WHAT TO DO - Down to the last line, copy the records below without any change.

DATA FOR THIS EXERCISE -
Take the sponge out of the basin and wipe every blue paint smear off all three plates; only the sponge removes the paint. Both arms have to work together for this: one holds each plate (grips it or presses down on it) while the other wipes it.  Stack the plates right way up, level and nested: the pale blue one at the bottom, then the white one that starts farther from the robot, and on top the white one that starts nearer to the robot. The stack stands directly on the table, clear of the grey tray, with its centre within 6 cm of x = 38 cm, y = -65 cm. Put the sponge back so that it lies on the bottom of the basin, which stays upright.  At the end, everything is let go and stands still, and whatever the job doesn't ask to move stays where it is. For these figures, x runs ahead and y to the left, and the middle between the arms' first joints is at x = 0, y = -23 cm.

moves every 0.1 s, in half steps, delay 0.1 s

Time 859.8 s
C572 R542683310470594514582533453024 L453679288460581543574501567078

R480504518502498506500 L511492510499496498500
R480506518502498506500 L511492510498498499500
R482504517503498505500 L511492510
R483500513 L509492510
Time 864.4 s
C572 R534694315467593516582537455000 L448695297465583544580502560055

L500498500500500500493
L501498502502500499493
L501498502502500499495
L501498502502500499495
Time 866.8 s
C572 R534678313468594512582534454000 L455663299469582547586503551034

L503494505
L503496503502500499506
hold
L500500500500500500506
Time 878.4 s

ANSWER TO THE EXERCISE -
Take the sponge out of the basin and wipe every blue paint smear off all three plates; only the sponge removes the paint. Both arms have to work together for this: one holds each plate (grips it or presses down on it) while the other wipes it.  Stack the plates right way up, level and nested: the pale blue one at the bottom, then the white one that starts farther from the robot, and on top the white one that starts nearer to the robot. The stack stands directly on the table, clear of the grey tray, with its centre within 6 cm of x = 38 cm, y = -65 cm. Put the sponge back so that it lies on the bottom of the basin, which stays upright.  At the end, everything is let go and stands still, and whatever the job doesn't ask to move stays where it is. For these figures, x runs ahead and y to the left, and the middle between the arms' first joints is at x = 0, y = -23 cm.

moves every 0.1 s, in half steps, delay 0.1 s

Time 859.8 s
C572 R542683310470594514582533453024 L453679288460581543574501567078

R480504518502498506500 L511492510499496498500
R480506518502498506500 L511492510498498499500
R482504517503498505500 L511492510
R483500513 L509492510
Time 864.4 s
C572 R534694315467593516582537455000 L448695297465583544580502560055

L500498500500500500493
L501498502502500499493
L501498502502500499495
L501498502502500499495
Time 866.8 s
C572 R534678313468594512582534454000 L455663299469582547586503551034

L503494505
L503496503502500499506
hold
L500500500500500500506
Time 878.4 s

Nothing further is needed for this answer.